Querying a Decision Trees Model (Analysis Services - Data Mining)

When you create a query against a data mining model, you can create a content query, which provides details about the patterns discovered in analysis, or you can create a prediction query, which uses the patterns in the model to make predictions for new data. For example, a content query for a decision trees model might provide statistics about the number of cases at each level of the tree, or the rules that differentiate between cases. Alternatively, a prediction query maps the model to new data in order to generate recommendations, classifications, and so forth. You can also retrieve metadata about the model by using a query.

This section explains how to create queries for models that are based on the Microsoft Decision Trees algorithm.

Content Queries

Retrieving Model Parameters from the Data Mining Schema Rowset

Getting Details about Trees in the Model by Using DMX

Retrieving Subtrees from the Model

Prediction Queries

Returning Predictions with Probabilities

Predicting Associations from a Decision Trees Model

Retrieving a Regression Formula from a Decision Trees Model

Finding Information about a Decision Trees Model

To create meaningful queries on the content of a decision trees model, you should understand the structure of the model content, and which node types store what kind of information. For more information, see Mining Model Content for Decision Tree Models (Analysis Services - Data Mining).

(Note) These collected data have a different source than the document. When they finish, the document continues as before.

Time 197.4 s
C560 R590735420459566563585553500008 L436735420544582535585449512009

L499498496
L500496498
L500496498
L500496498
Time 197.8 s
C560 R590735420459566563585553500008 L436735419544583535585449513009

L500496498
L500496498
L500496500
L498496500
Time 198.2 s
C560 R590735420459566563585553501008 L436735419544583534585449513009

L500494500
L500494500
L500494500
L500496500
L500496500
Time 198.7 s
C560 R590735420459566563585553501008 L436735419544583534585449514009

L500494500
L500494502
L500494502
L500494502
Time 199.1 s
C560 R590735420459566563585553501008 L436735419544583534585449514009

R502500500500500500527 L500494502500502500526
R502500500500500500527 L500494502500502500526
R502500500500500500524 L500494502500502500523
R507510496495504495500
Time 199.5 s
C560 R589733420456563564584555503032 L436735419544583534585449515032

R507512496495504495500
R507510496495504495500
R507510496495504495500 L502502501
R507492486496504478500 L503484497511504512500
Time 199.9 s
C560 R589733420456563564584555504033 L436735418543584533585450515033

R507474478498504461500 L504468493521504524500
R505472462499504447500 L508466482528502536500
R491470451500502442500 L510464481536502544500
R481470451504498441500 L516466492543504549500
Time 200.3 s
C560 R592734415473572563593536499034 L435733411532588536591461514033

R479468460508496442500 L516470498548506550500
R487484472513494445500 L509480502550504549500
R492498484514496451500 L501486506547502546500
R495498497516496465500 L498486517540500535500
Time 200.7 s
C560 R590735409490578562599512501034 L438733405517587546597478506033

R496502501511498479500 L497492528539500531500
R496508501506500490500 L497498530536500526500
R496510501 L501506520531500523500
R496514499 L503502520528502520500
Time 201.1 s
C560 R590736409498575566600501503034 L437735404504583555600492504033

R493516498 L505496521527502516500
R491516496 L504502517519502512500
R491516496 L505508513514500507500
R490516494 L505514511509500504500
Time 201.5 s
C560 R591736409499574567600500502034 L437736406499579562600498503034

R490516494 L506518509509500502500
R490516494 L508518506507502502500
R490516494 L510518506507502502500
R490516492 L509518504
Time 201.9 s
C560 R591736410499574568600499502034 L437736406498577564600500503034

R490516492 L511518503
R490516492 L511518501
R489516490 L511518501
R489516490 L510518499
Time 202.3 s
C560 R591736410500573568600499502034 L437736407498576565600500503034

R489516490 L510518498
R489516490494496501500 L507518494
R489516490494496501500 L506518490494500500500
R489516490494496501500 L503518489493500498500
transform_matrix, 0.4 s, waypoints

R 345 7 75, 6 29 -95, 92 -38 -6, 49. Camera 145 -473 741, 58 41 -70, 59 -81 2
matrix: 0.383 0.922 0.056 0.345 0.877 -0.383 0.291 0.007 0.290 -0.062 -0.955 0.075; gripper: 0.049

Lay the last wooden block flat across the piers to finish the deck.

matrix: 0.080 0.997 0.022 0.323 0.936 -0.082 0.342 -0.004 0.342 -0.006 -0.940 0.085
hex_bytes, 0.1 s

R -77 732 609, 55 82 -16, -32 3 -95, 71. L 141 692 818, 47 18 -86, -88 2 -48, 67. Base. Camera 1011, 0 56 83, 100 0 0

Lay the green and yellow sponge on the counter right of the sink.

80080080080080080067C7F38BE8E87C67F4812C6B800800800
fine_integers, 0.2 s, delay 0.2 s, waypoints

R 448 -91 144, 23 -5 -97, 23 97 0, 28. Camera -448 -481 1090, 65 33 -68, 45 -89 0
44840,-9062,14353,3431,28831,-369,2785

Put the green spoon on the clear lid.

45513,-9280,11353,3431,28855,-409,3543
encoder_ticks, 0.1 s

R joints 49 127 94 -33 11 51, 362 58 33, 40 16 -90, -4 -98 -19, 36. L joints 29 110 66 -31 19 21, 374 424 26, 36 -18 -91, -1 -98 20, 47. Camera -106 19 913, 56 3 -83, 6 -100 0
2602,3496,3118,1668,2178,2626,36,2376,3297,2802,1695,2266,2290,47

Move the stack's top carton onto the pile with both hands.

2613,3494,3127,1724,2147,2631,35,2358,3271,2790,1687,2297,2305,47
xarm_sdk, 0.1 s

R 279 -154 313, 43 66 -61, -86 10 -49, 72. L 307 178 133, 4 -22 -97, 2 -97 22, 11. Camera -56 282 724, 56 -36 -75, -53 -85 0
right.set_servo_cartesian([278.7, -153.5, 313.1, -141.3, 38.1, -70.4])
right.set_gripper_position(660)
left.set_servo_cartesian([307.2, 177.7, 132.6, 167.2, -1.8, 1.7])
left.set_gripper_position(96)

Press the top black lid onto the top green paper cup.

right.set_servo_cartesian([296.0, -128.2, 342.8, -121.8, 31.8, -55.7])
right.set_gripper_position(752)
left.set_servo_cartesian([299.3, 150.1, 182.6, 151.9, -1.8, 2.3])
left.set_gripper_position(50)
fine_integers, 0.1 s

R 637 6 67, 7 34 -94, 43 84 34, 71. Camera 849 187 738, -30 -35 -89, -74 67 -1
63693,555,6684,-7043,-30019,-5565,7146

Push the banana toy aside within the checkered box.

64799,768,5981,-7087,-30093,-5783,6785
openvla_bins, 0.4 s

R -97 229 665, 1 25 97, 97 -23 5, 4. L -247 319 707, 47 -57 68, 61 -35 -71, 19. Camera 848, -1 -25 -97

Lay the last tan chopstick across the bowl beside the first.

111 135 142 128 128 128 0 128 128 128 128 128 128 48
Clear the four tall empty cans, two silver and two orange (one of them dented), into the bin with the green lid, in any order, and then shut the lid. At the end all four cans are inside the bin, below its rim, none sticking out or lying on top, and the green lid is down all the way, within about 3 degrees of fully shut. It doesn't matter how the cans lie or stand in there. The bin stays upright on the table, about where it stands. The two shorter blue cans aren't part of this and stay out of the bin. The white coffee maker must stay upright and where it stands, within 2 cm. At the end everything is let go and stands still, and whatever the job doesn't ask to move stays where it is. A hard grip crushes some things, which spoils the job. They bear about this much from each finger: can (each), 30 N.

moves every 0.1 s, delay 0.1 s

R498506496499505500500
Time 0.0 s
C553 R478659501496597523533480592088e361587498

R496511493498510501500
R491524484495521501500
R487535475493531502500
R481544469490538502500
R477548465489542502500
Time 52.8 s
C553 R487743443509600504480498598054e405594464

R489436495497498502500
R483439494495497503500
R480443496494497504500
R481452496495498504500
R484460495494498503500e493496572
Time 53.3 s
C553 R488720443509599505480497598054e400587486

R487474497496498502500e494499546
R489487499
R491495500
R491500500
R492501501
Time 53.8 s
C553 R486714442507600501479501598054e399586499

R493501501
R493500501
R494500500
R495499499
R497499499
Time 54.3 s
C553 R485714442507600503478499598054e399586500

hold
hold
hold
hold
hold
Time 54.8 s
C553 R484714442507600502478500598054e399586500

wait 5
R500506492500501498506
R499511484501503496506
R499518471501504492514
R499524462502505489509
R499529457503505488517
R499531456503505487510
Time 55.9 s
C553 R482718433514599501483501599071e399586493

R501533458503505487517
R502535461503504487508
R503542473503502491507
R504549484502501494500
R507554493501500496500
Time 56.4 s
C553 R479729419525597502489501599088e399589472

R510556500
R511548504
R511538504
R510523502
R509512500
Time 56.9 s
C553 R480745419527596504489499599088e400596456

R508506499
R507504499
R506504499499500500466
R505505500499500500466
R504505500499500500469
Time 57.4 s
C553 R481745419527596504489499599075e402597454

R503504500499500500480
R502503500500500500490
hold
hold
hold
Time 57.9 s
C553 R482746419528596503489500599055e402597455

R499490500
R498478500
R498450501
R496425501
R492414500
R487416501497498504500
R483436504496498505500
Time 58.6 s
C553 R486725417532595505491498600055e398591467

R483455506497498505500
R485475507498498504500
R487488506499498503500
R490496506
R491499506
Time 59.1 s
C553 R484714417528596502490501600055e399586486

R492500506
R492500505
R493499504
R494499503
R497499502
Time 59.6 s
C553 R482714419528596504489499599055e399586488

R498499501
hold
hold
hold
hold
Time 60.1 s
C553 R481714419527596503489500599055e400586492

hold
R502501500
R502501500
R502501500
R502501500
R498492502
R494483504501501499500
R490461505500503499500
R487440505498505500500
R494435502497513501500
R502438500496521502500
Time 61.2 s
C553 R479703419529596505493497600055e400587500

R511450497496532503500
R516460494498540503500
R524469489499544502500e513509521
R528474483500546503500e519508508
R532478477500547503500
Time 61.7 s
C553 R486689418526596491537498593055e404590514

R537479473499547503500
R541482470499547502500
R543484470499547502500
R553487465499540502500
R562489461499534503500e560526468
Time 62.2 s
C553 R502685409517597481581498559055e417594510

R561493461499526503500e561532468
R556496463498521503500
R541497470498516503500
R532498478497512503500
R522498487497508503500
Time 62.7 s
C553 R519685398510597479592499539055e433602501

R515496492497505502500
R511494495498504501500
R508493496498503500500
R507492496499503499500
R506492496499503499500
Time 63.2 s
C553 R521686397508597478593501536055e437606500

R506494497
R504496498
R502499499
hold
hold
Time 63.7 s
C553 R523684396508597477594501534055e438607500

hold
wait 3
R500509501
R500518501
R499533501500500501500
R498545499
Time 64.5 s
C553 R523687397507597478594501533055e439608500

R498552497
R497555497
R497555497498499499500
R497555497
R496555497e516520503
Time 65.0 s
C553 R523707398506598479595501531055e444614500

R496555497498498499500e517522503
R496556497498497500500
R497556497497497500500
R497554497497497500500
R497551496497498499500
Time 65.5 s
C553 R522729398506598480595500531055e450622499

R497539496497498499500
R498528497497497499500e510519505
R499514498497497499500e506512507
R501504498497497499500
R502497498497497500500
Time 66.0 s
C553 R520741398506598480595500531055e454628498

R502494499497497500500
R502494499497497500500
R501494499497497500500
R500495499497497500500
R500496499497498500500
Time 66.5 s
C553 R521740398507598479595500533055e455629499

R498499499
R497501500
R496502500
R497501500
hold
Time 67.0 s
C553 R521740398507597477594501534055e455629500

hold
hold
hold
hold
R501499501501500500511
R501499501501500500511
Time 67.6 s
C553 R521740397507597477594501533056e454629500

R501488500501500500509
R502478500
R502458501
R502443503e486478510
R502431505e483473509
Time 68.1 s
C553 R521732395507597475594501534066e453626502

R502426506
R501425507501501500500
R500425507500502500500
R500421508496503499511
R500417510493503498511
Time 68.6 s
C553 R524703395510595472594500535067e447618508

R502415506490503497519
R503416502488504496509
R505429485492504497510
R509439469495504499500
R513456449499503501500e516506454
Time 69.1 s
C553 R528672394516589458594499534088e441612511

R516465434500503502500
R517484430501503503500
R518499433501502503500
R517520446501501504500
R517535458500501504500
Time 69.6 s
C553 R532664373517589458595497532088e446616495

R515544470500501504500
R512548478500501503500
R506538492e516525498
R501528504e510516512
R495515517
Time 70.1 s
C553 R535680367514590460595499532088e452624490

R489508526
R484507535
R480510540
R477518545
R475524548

Sample Query 1: Retrieving Model Parameters from the Data Mining Schema Rowset

By querying the data mining schema rowset, you can find metadata about the model, such as when it was created, when the model was last processed, the name of the mining structure that the model is based on, and the name of the column used as the predictable attribute. You can also return the parameters that were used when the model was first created.

select MINING_PARAMETERS 
from $system.DMSCHEMA_MINING_MODELS
WHERE MODEL_NAME = 'TM_Decision Tree'

Sample results:

MINING_PARAMETERS

COMPLEXITY_PENALTY=0.5, MAXIMUM_INPUT_ATTRIBUTES=255,MAXIMUM_OUTPUT_ATTRIBUTES=255,MINIMUM_SUPPORT=10,SCORE_METHOD=4,SPLIT_METHOD=3,FORCE_REGRESSOR=

Return to Top

Sample Query 2: Returning Details about the Model Content by Using DMX

The following query returns some basic information about the decision trees that were created when you built the model in the Basic Data Mining Tutorial. Each tree structure is stored in its own node. Because this model contains a single predictable attribute, there is only one tree node. However, if you create an association model by using the Decision Trees algorithm, there might be hundreds of trees, one for each product.

This query returns all the nodes of type 2, which are the top level nodes of a tree that represents a particular predictable attribute.

Note

The column, CHILDREN_CARDINALITY, must be enclosed in brackets to distinguish it from the MDX reserved keyword of the same name.

SELECT MODEL_NAME, NODE_NAME, NODE_CAPTION, 
NODE_SUPPORT, [CHILDREN_CARDINALITY]
FROM TM_DecisionTrees.CONTENT
WHERE NODE_TYPE = 2

Example results:

MODEL_NAME

NODE_NAME

NODE_CAPTION

NODE_SUPPORT

CHILDREN_CARDINALITY

TM_DecisionTree

000000001

All

12939

5

What do these results tell you? In a decision trees model, the cardinality of a particular node tells you how many immediate children that node has. The cardinality for this node is 5, meaning that the model divided the target population of potential bike buyers into 5 subgroups.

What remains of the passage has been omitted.